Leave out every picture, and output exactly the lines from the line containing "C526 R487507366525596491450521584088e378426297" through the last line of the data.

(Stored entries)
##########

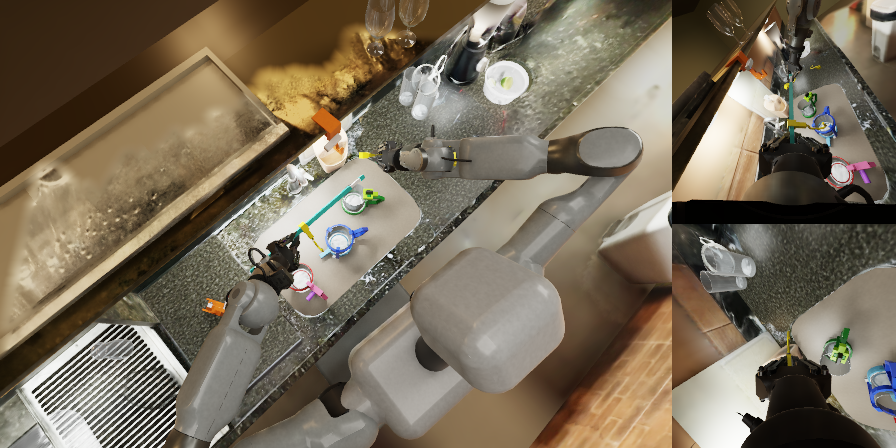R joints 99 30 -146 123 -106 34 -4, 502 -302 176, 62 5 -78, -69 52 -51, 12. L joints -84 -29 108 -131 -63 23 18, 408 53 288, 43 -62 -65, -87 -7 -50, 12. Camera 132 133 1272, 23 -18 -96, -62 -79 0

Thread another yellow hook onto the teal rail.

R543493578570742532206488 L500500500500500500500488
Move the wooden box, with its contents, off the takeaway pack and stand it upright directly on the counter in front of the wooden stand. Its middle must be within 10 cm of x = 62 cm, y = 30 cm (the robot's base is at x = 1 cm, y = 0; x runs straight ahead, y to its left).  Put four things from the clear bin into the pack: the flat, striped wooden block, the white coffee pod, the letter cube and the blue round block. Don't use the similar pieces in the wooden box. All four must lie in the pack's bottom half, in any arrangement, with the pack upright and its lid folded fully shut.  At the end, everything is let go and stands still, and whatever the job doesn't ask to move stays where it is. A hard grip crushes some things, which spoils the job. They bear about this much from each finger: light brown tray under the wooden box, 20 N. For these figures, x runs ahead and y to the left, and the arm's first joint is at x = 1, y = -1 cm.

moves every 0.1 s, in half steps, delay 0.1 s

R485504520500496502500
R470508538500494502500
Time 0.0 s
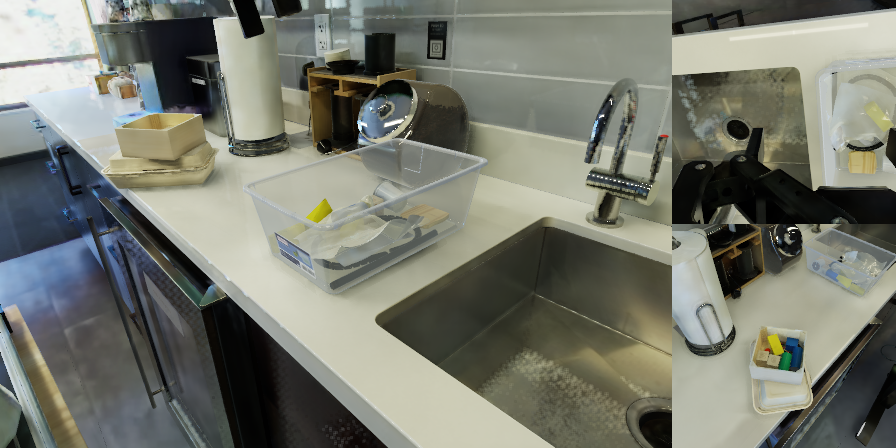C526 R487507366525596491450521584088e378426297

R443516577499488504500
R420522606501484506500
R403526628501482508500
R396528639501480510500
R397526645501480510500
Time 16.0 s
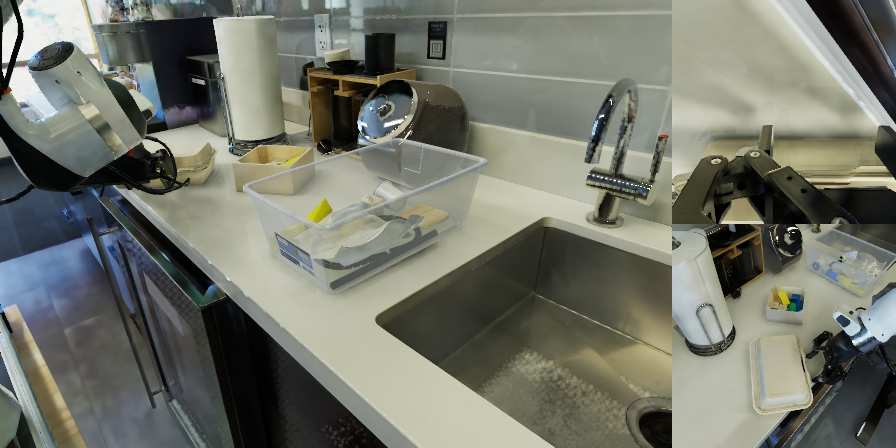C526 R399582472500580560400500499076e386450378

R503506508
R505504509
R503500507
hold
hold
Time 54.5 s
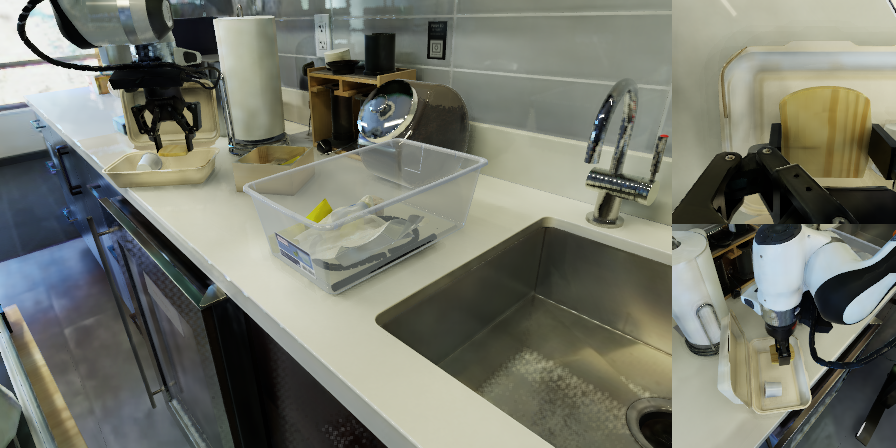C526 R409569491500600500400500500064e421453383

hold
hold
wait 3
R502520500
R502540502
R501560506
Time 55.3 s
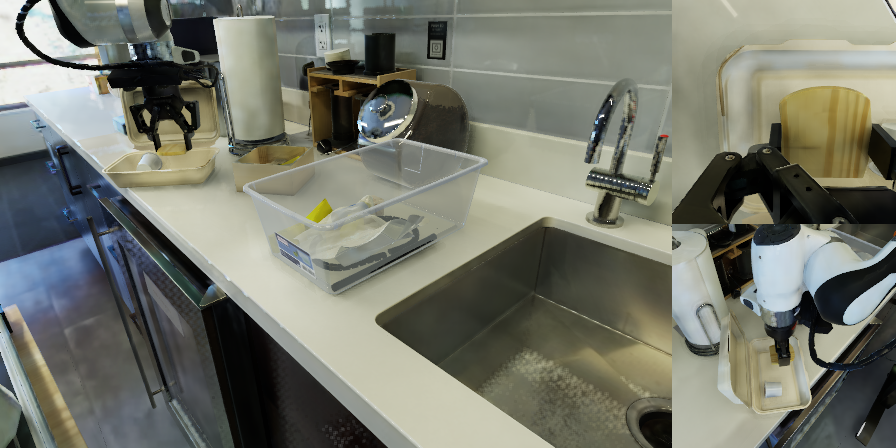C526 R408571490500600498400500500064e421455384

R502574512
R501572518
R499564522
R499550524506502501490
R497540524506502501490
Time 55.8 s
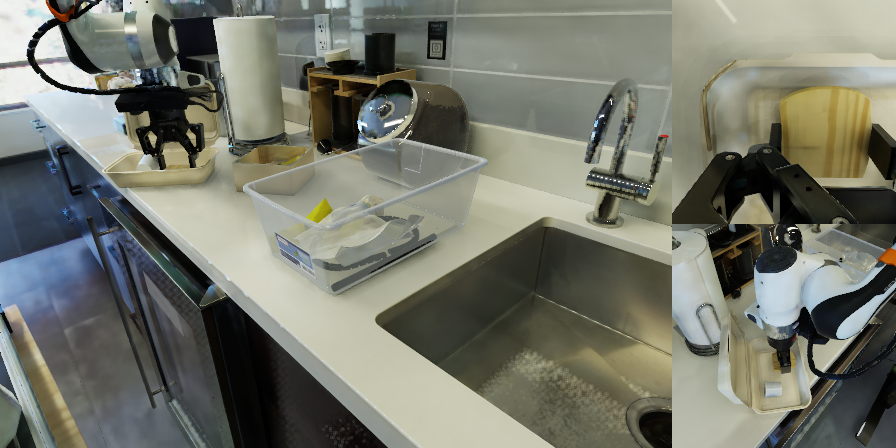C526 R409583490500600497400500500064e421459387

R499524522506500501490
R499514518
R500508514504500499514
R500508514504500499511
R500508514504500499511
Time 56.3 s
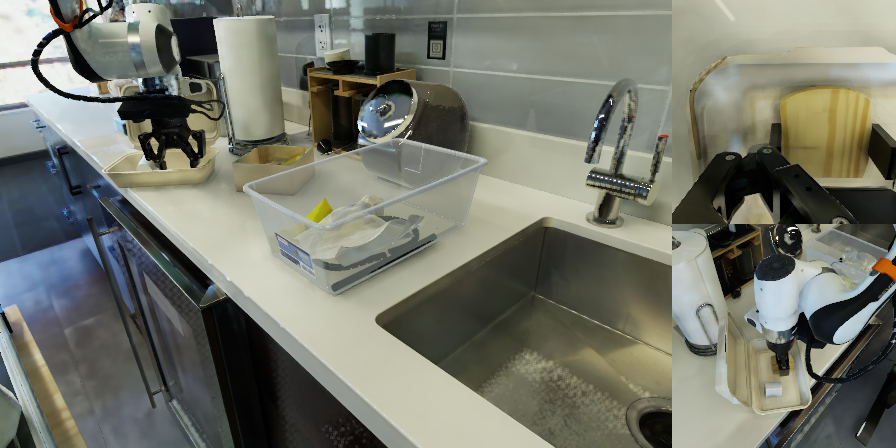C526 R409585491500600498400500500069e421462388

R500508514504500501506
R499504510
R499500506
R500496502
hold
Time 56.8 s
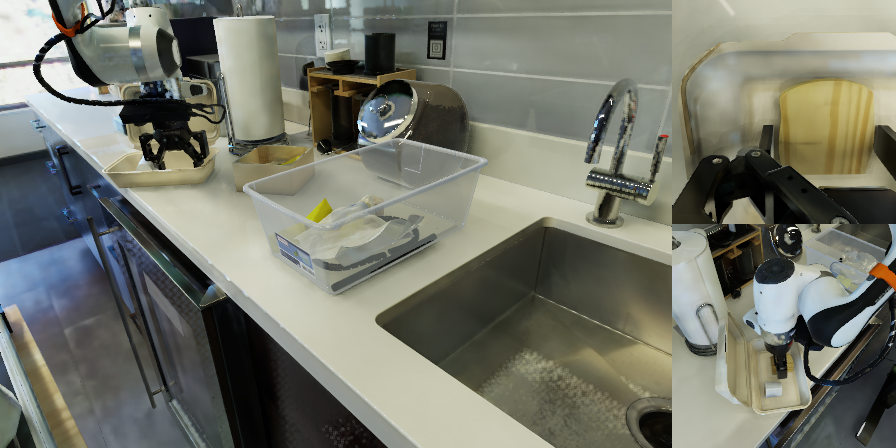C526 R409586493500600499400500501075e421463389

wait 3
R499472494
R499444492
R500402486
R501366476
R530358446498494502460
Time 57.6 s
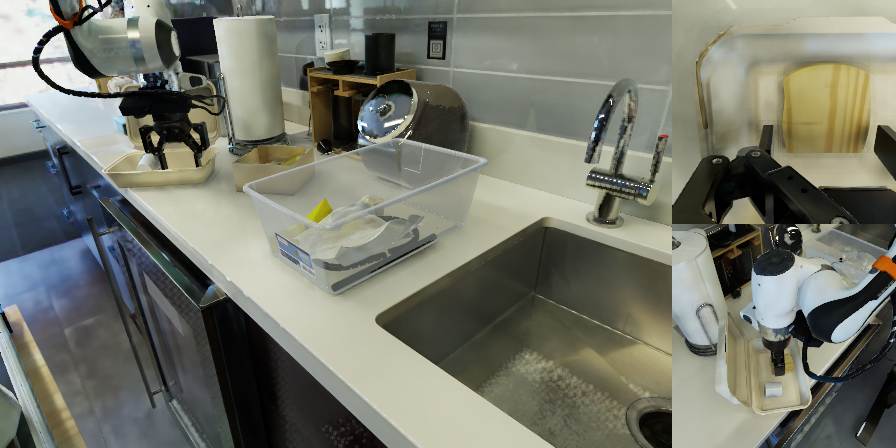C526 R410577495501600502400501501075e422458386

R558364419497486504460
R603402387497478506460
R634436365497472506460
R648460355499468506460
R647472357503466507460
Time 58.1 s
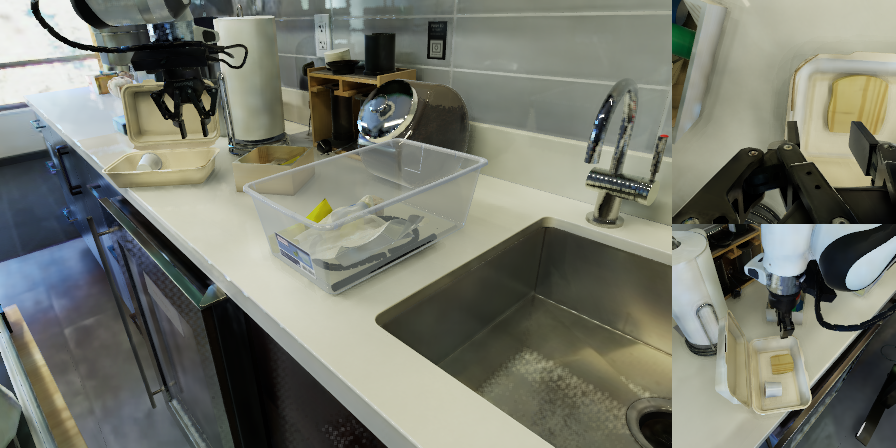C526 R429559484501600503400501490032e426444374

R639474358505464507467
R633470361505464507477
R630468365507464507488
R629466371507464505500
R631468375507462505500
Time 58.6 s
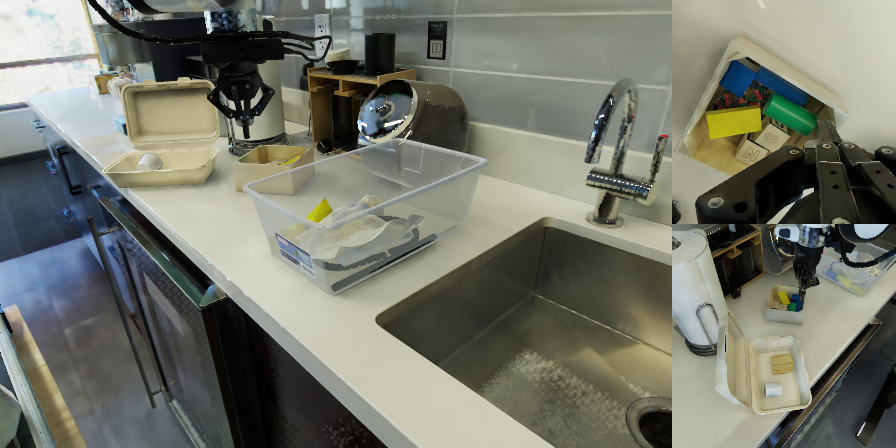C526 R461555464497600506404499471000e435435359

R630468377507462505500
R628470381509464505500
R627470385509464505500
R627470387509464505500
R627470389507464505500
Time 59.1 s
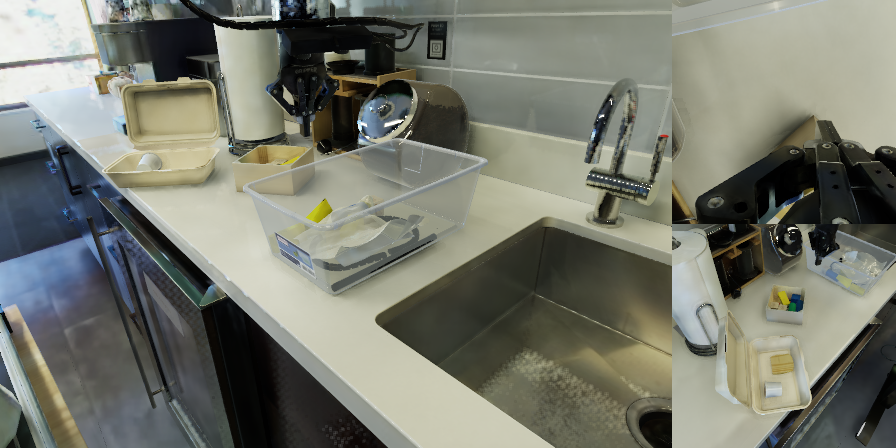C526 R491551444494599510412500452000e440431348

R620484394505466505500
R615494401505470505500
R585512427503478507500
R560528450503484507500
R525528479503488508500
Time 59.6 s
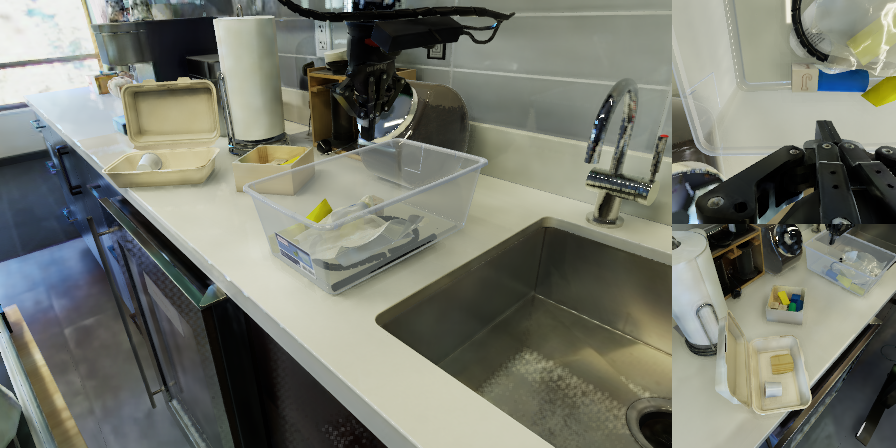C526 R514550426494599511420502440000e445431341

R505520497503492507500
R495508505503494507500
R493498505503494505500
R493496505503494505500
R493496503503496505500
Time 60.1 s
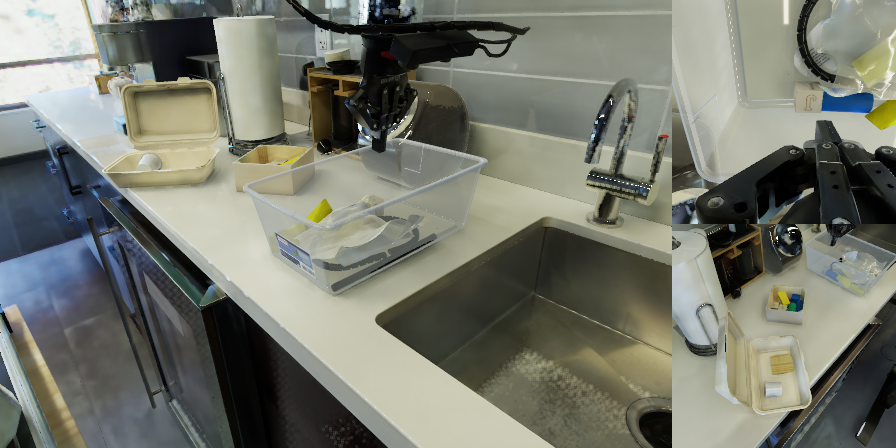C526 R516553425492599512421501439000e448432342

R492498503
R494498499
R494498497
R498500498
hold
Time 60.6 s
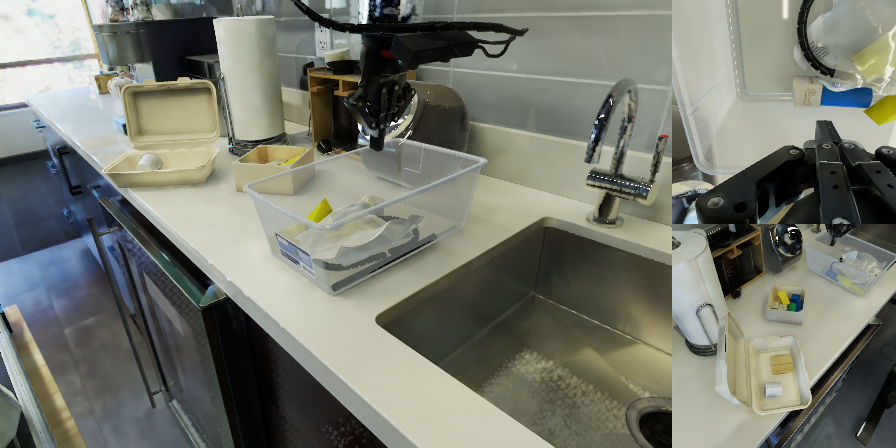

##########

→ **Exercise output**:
C526 R487507366525596491450521584088e378426297

R443516577499488504500
R420522606501484506500
R403526628501482508500
R396528639501480510500
R397526645501480510500
Time 16.0 s
C526 R399582472500580560400500499076e386450378

R503506508
R505504509
R503500507
hold
hold
Time 54.5 s
C526 R409569491500600500400500500064e421453383

hold
hold
wait 3
R502520500
R502540502
R501560506
Time 55.3 s
C526 R408571490500600498400500500064e421455384

R502574512
R501572518
R499564522
R499550524506502501490
R497540524506502501490
Time 55.8 s
C526 R409583490500600497400500500064e421459387

R499524522506500501490
R499514518
R500508514504500499514
R500508514504500499511
R500508514504500499511
Time 56.3 s
C526 R409585491500600498400500500069e421462388

R500508514504500501506
R499504510
R499500506
R500496502
hold
Time 56.8 s
C526 R409586493500600499400500501075e421463389

wait 3
R499472494
R499444492
R500402486
R501366476
R530358446498494502460
Time 57.6 s
C526 R410577495501600502400501501075e422458386

R558364419497486504460
R603402387497478506460
R634436365497472506460
R648460355499468506460
R647472357503466507460
Time 58.1 s
C526 R429559484501600503400501490032e426444374

R639474358505464507467
R633470361505464507477
R630468365507464507488
R629466371507464505500
R631468375507462505500
Time 58.6 s
C526 R461555464497600506404499471000e435435359

R630468377507462505500
R628470381509464505500
R627470385509464505500
R627470387509464505500
R627470389507464505500
Time 59.1 s
C526 R491551444494599510412500452000e440431348

R620484394505466505500
R615494401505470505500
R585512427503478507500
R560528450503484507500
R525528479503488508500
Time 59.6 s
C526 R514550426494599511420502440000e445431341

R505520497503492507500
R495508505503494507500
R493498505503494505500
R493496505503494505500
R493496503503496505500
Time 60.1 s
C526 R516553425492599512421501439000e448432342

R492498503
R494498499
R494498497
R498500498
hold
Time 60.6 s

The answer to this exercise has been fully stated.